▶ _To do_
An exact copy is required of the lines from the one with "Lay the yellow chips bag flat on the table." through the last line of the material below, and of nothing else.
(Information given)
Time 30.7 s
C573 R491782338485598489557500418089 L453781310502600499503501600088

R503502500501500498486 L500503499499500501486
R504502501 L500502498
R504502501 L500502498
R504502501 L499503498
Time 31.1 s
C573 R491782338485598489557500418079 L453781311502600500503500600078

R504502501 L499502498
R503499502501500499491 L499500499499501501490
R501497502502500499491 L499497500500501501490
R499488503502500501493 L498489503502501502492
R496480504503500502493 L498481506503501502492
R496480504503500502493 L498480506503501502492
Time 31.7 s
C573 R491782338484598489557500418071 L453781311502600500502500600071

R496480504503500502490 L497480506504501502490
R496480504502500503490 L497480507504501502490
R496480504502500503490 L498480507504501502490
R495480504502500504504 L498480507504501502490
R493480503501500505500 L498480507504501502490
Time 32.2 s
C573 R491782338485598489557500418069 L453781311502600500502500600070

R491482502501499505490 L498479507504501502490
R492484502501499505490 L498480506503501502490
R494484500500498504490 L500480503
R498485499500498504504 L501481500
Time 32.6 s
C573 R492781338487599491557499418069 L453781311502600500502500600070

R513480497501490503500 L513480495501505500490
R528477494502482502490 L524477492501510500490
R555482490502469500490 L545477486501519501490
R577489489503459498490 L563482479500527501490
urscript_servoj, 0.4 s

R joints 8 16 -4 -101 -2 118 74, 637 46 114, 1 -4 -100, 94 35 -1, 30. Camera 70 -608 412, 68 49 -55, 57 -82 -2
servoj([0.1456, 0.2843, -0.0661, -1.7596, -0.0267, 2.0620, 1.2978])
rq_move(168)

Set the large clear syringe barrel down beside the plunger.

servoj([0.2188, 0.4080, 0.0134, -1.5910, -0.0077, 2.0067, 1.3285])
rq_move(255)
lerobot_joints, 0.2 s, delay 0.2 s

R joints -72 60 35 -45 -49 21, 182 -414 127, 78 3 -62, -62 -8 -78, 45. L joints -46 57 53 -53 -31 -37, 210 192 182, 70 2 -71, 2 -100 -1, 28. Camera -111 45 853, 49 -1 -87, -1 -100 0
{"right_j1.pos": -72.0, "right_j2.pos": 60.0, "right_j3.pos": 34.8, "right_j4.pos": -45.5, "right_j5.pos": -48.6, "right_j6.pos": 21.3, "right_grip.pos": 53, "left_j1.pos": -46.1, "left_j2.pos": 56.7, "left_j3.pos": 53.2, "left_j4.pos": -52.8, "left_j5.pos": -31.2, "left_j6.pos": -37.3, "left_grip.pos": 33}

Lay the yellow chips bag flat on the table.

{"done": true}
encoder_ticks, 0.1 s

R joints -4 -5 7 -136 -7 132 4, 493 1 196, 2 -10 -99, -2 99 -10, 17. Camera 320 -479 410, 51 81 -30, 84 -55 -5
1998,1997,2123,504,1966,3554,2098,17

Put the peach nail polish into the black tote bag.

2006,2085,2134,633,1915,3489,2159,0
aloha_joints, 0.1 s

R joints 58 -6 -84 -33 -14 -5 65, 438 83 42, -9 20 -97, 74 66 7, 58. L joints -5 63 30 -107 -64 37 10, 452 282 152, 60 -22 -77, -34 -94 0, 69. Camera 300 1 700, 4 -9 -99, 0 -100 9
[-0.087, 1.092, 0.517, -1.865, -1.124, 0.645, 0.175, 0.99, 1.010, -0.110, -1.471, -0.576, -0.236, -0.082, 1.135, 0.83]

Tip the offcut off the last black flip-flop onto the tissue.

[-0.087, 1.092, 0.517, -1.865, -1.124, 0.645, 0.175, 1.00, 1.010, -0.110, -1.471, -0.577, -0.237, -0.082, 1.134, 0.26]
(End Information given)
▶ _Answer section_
Lay the yellow chips bag flat on the table.

{"done": true}
encoder_ticks, 0.1 s

R joints -4 -5 7 -136 -7 132 4, 493 1 196, 2 -10 -99, -2 99 -10, 17. Camera 320 -479 410, 51 81 -30, 84 -55 -5
1998,1997,2123,504,1966,3554,2098,17

Put the peach nail polish into the black tote bag.

2006,2085,2134,633,1915,3489,2159,0
aloha_joints, 0.1 s

R joints 58 -6 -84 -33 -14 -5 65, 438 83 42, -9 20 -97, 74 66 7, 58. L joints -5 63 30 -107 -64 37 10, 452 282 152, 60 -22 -77, -34 -94 0, 69. Camera 300 1 700, 4 -9 -99, 0 -100 9
[-0.087, 1.092, 0.517, -1.865, -1.124, 0.645, 0.175, 0.99, 1.010, -0.110, -1.471, -0.576, -0.236, -0.082, 1.135, 0.83]

Tip the offcut off the last black flip-flop onto the tissue.

[-0.087, 1.092, 0.517, -1.865, -1.124, 0.645, 0.175, 1.00, 1.010, -0.110, -1.471, -0.577, -0.237, -0.082, 1.134, 0.26]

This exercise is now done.